Dynamic binary translation: solution for older machines that are not virtualizable:

Hypervisor analyzes all code executed in virtual machine
Replaces non-virtualizable instructions with traps
Very tricky: how to find all code?
Can use this to run hypervisor as a user-level program

In practice, how much overhead do hypervisors add?

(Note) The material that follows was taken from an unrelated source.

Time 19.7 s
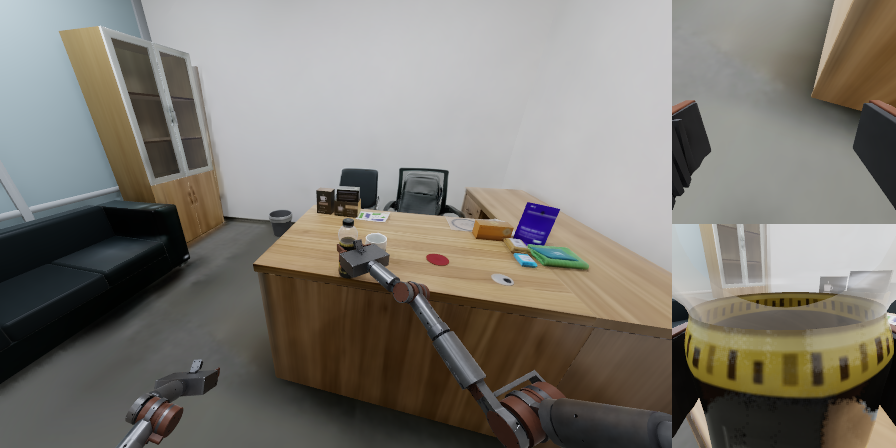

CPU-bound applications: < 5%
I/O-bound applications: ~30%

History/usage of virtual machines

Invented by IBM in late 1960's

Original usage:

One VM per user
Each user ran a different single-user guest OS
Single shared hardware platform

Interest waned in the 1980's and 1990's:

Each user had a private machine

Reinvented, made practical by Mendel Rosenblum and graduate students at Stanford, formed VMware.

Software development:

Need to test software on different OS versions:
Keep one VM for each OS version.
Use a single machine to test all versions.

Datacenters:

Problem: many machines, each running a single application
- Need separate machines for isolation: application crash could bring down the entire machine
- Most applications only need a fraction of machine's resources.
Solution: datacenter consolidation
- One VM per application
- Run several VM's on a single machine
- Reduce # of machines

Encapsulation, restart:

Hypervisor can encapsulate entire state of a VM in a file.
Can save, continue, restore old state.
Datacenter example:
- Can migrate VM's between machines to balance load
Software development:
- Tests may corrupt the state of the machine
- Solution:
  - Run tests in a VM
  - Always start tests from a saved VM configuration
  - Discard VM state after tests
  - Results: reproducible tests

Heavily used in cloud computing (e.g. Amazon Web Services, Google Cloud).